Next generation neural mass models: bridging the scales from micro to macroscopic dynamics

Founding Body: Human Brain project, co-funded by
European Union Horizon 2020
Total grant: € 96k
Principal Investigator: Simona Olmi
Other participants: Viktor Jirsa (University of Aix-Marseille)
Project duration: 2021-2023

The project aims to be a clever blend between classic unifying multi-scale frameworks and pyramid-style approaches thanks to the following strengths:

  • The exact reduction dimension techniques at the basis of the next generation neural mass model have been developed for coupled phase oscillators [1] and allow for an exact (analytical) moving upwards through the scales: while keeping the influence of smaller scales on larger ones they level out their inherent complexity.
  • Moving downwards through the scales, more detailed modelling parameters can be used, e.g. to test specific hypotheses.

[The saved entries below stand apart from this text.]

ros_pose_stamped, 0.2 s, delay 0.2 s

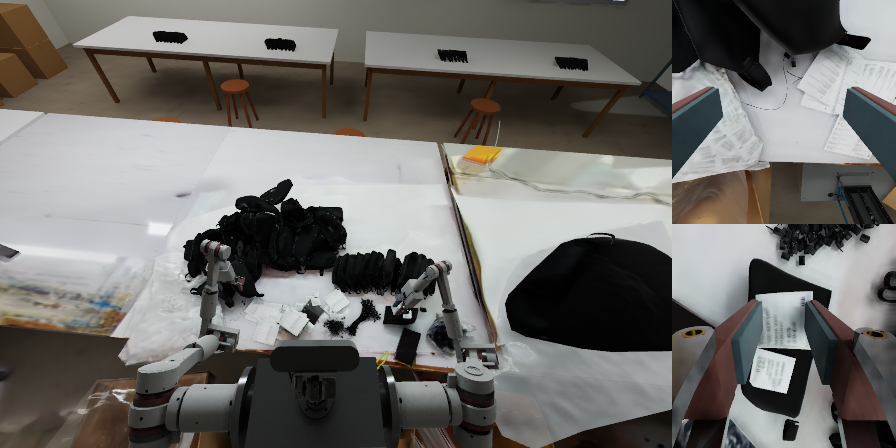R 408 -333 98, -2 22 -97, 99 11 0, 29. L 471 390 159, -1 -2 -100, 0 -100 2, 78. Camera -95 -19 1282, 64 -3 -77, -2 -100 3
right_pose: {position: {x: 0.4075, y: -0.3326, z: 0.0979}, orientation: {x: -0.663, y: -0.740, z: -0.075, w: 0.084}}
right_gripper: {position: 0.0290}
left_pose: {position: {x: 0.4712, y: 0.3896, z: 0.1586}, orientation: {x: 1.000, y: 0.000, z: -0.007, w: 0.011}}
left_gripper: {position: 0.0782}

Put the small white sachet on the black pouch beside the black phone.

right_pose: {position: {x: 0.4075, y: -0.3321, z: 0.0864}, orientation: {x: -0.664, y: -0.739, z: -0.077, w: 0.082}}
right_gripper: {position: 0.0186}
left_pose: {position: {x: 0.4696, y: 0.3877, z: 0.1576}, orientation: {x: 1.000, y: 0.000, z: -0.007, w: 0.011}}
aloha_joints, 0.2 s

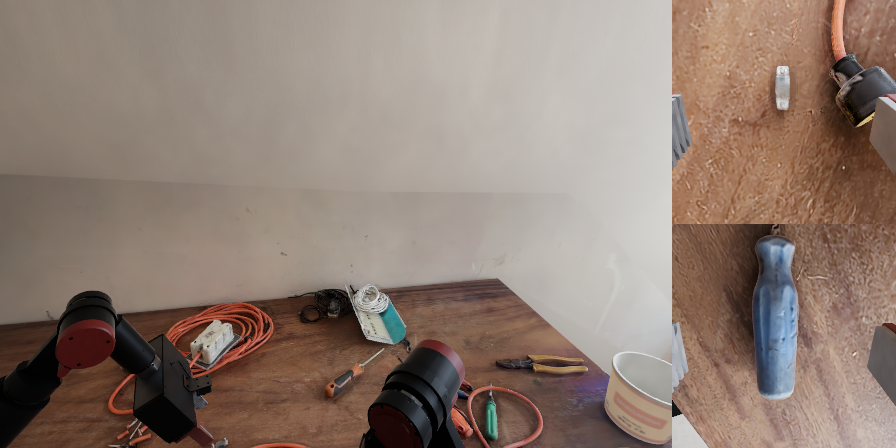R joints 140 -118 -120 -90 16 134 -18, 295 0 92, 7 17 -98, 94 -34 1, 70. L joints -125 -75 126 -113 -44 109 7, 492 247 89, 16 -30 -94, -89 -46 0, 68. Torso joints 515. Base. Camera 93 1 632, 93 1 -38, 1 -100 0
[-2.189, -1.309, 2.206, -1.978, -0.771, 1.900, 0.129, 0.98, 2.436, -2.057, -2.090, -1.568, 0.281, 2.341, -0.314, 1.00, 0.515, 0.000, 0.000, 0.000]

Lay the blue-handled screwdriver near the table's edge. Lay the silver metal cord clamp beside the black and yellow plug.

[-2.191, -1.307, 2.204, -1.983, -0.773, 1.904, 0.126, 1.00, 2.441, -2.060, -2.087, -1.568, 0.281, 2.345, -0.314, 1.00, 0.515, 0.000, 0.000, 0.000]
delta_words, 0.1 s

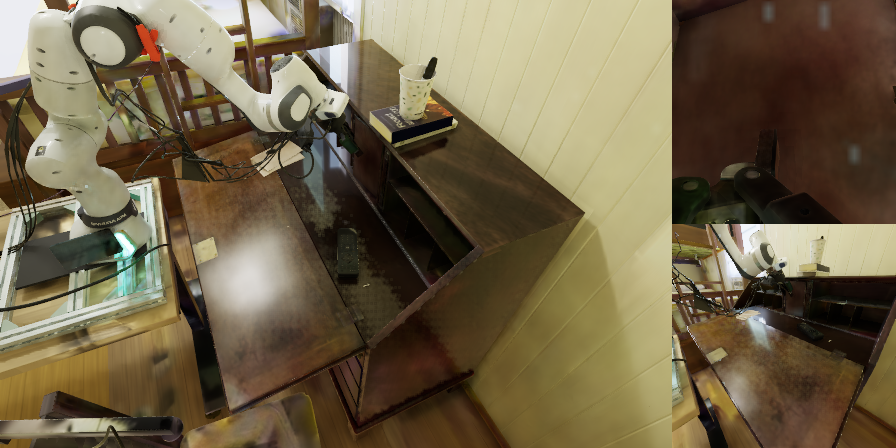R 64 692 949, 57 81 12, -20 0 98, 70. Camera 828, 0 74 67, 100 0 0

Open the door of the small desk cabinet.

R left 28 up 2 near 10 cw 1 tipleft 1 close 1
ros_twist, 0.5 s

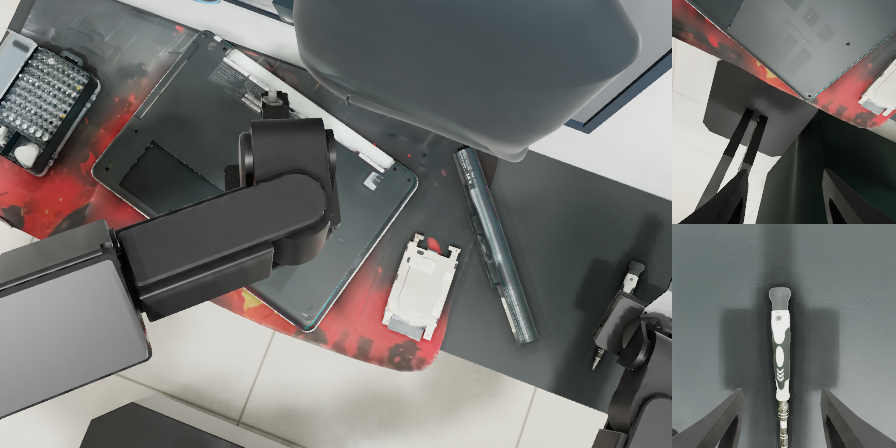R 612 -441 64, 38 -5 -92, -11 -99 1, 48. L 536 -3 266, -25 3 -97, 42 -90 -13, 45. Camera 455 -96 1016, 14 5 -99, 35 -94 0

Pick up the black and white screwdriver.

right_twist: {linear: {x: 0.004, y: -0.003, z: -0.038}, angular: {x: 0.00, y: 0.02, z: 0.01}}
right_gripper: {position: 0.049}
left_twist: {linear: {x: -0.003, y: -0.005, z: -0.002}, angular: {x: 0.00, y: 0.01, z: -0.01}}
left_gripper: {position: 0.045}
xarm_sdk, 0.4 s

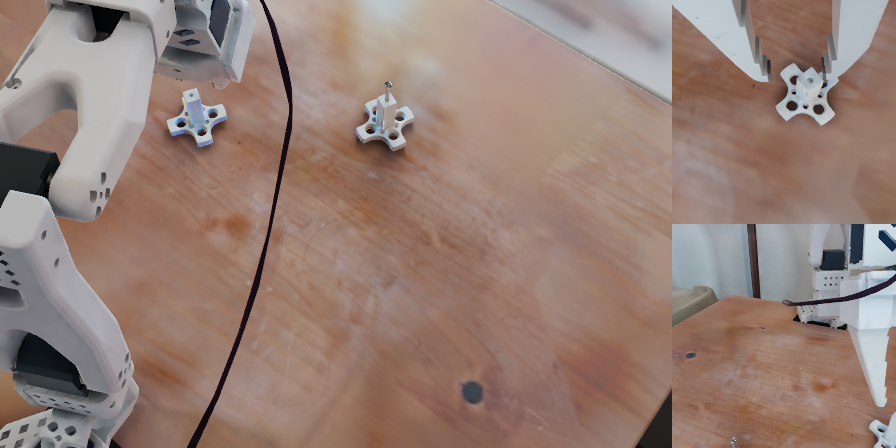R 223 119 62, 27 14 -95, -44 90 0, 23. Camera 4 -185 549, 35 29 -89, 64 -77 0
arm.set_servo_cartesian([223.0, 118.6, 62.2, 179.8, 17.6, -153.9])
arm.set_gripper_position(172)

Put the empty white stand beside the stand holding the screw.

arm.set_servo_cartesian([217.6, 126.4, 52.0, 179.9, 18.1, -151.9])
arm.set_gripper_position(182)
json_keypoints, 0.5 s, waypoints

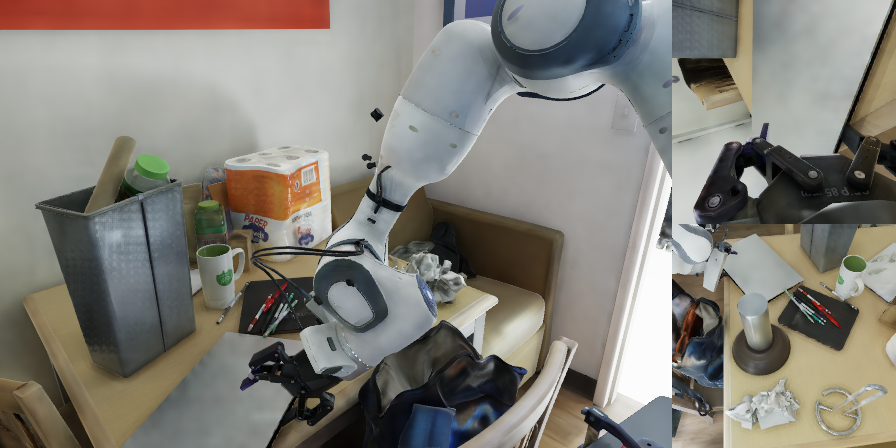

Having a 1:1 correspondence between microscopic and mesoscopic level, it will be easier to map the microscopic results to the relative ones in the regional mean field parameters.
  • The next generation neural mass models (and the relative microscopic models) show multi-stability and various behaviors at multiple time scales. Therefore it will be no more necessary to resort to oscillator models or single neuron models depending on the phenomena required to model (either neural dynamical features or multi-stability).
  • In this framework will be developed a next generation neural mass model encompassing short-term plasticity (STP), which has not yet been implemented in TVB. The resulting plasticity models can then be integrated into single neuron or population models and will serve as a starting point for including more realistic and biologically relevant aspects (e.g. pulsatile interactions or transmission delays). In particular the work plan includes the following steps: a) validation and extension of the next generation neural mass model developed in [2] to take into account finite-size fluctuations of the microscopic synaptic variables [3], synaptic delays [4], electrical coupling via gap junctions [5] and chemical synapses [6]; b) parameter optimization; c) application to Showcase 1 (WP1) in SGA3 to reproduce both resting states and task-related states; d) application to Showcase 2 (WP1) in SGA3 to construct personalized brain models of epileptic patients.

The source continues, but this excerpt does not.